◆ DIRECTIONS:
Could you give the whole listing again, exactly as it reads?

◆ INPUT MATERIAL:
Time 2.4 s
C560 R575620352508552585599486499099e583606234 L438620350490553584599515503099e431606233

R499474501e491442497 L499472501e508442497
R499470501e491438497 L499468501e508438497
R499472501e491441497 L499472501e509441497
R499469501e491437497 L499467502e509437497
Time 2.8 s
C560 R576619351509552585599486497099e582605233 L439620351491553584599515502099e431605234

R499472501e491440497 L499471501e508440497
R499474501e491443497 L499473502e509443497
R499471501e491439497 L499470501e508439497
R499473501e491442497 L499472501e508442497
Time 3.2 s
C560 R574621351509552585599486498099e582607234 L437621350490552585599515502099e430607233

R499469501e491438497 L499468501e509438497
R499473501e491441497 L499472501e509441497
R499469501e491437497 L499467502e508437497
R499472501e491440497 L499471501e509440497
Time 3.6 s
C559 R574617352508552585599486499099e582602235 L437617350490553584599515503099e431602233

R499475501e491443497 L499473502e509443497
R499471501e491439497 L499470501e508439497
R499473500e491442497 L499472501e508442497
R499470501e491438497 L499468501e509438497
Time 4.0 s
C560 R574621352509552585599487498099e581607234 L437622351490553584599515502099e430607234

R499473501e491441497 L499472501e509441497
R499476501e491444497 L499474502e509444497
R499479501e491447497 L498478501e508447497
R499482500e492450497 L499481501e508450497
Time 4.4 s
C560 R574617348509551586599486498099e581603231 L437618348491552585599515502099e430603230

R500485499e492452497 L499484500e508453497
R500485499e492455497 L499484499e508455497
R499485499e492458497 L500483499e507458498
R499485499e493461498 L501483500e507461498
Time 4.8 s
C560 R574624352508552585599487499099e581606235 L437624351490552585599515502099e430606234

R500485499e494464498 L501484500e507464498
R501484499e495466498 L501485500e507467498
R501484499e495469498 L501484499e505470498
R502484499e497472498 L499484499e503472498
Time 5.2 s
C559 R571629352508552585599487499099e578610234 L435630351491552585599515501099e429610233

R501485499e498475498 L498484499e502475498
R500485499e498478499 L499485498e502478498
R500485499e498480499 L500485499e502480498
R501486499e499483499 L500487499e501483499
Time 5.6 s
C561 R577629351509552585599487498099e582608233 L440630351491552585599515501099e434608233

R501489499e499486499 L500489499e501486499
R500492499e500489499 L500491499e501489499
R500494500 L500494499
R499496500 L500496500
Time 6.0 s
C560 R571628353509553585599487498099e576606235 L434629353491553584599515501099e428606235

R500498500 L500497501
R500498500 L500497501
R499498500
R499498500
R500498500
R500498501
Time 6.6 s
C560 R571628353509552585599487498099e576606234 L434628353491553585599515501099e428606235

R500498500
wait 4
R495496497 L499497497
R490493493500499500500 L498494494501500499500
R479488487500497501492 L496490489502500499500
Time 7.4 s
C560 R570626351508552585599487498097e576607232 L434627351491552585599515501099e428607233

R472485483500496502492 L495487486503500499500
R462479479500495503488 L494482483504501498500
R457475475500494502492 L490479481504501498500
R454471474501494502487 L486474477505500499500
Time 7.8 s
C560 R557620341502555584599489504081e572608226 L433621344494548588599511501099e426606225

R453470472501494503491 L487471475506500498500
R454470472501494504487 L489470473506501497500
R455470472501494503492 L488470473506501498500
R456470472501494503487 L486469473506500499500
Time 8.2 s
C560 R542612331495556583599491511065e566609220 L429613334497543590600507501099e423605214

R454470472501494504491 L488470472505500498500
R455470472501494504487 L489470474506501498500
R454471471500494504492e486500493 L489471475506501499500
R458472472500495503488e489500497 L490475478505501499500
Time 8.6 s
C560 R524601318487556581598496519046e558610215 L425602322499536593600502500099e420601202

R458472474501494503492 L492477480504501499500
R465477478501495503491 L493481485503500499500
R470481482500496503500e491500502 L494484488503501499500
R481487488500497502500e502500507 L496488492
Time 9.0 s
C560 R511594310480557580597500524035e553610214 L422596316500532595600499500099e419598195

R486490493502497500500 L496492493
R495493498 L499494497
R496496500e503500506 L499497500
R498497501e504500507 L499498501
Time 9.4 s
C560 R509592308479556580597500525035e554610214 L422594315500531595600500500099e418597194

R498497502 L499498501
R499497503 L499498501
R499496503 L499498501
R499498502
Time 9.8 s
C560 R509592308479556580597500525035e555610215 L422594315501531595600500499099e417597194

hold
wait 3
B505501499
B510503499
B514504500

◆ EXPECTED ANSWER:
Time 2.4 s
C560 R575620352508552585599486499099e583606234 L438620350490553584599515503099e431606233

R499474501e491442497 L499472501e508442497
R499470501e491438497 L499468501e508438497
R499472501e491441497 L499472501e509441497
R499469501e491437497 L499467502e509437497
Time 2.8 s
C560 R576619351509552585599486497099e582605233 L439620351491553584599515502099e431605234

R499472501e491440497 L499471501e508440497
R499474501e491443497 L499473502e509443497
R499471501e491439497 L499470501e508439497
R499473501e491442497 L499472501e508442497
Time 3.2 s
C560 R574621351509552585599486498099e582607234 L437621350490552585599515502099e430607233

R499469501e491438497 L499468501e509438497
R499473501e491441497 L499472501e509441497
R499469501e491437497 L499467502e508437497
R499472501e491440497 L499471501e509440497
Time 3.6 s
C559 R574617352508552585599486499099e582602235 L437617350490553584599515503099e431602233

R499475501e491443497 L499473502e509443497
R499471501e491439497 L499470501e508439497
R499473500e491442497 L499472501e508442497
R499470501e491438497 L499468501e509438497
Time 4.0 s
C560 R574621352509552585599487498099e581607234 L437622351490553584599515502099e430607234

R499473501e491441497 L499472501e509441497
R499476501e491444497 L499474502e509444497
R499479501e491447497 L498478501e508447497
R499482500e492450497 L499481501e508450497
Time 4.4 s
C560 R574617348509551586599486498099e581603231 L437618348491552585599515502099e430603230

R500485499e492452497 L499484500e508453497
R500485499e492455497 L499484499e508455497
R499485499e492458497 L500483499e507458498
R499485499e493461498 L501483500e507461498
Time 4.8 s
C560 R574624352508552585599487499099e581606235 L437624351490552585599515502099e430606234

R500485499e494464498 L501484500e507464498
R501484499e495466498 L501485500e507467498
R501484499e495469498 L501484499e505470498
R502484499e497472498 L499484499e503472498
Time 5.2 s
C559 R571629352508552585599487499099e578610234 L435630351491552585599515501099e429610233

R501485499e498475498 L498484499e502475498
R500485499e498478499 L499485498e502478498
R500485499e498480499 L500485499e502480498
R501486499e499483499 L500487499e501483499
Time 5.6 s
C561 R577629351509552585599487498099e582608233 L440630351491552585599515501099e434608233

R501489499e499486499 L500489499e501486499
R500492499e500489499 L500491499e501489499
R500494500 L500494499
R499496500 L500496500
Time 6.0 s
C560 R571628353509553585599487498099e576606235 L434629353491553584599515501099e428606235

R500498500 L500497501
R500498500 L500497501
R499498500
R499498500
R500498500
R500498501
Time 6.6 s
C560 R571628353509552585599487498099e576606234 L434628353491553585599515501099e428606235

R500498500
wait 4
R495496497 L499497497
R490493493500499500500 L498494494501500499500
R479488487500497501492 L496490489502500499500
Time 7.4 s
C560 R570626351508552585599487498097e576607232 L434627351491552585599515501099e428607233

R472485483500496502492 L495487486503500499500
R462479479500495503488 L494482483504501498500
R457475475500494502492 L490479481504501498500
R454471474501494502487 L486474477505500499500
Time 7.8 s
C560 R557620341502555584599489504081e572608226 L433621344494548588599511501099e426606225

R453470472501494503491 L487471475506500498500
R454470472501494504487 L489470473506501497500
R455470472501494503492 L488470473506501498500
R456470472501494503487 L486469473506500499500
Time 8.2 s
C560 R542612331495556583599491511065e566609220 L429613334497543590600507501099e423605214

R454470472501494504491 L488470472505500498500
R455470472501494504487 L489470474506501498500
R454471471500494504492e486500493 L489471475506501499500
R458472472500495503488e489500497 L490475478505501499500
Time 8.6 s
C560 R524601318487556581598496519046e558610215 L425602322499536593600502500099e420601202

R458472474501494503492 L492477480504501499500
R465477478501495503491 L493481485503500499500
R470481482500496503500e491500502 L494484488503501499500
R481487488500497502500e502500507 L496488492
Time 9.0 s
C560 R511594310480557580597500524035e553610214 L422596316500532595600499500099e419598195

R486490493502497500500 L496492493
R495493498 L499494497
R496496500e503500506 L499497500
R498497501e504500507 L499498501
Time 9.4 s
C560 R509592308479556580597500525035e554610214 L422594315500531595600500500099e418597194

R498497502 L499498501
R499497503 L499498501
R499496503 L499498501
R499498502
Time 9.8 s
C560 R509592308479556580597500525035e555610215 L422594315501531595600500499099e417597194

hold
wait 3
B505501499
B510503499
B514504500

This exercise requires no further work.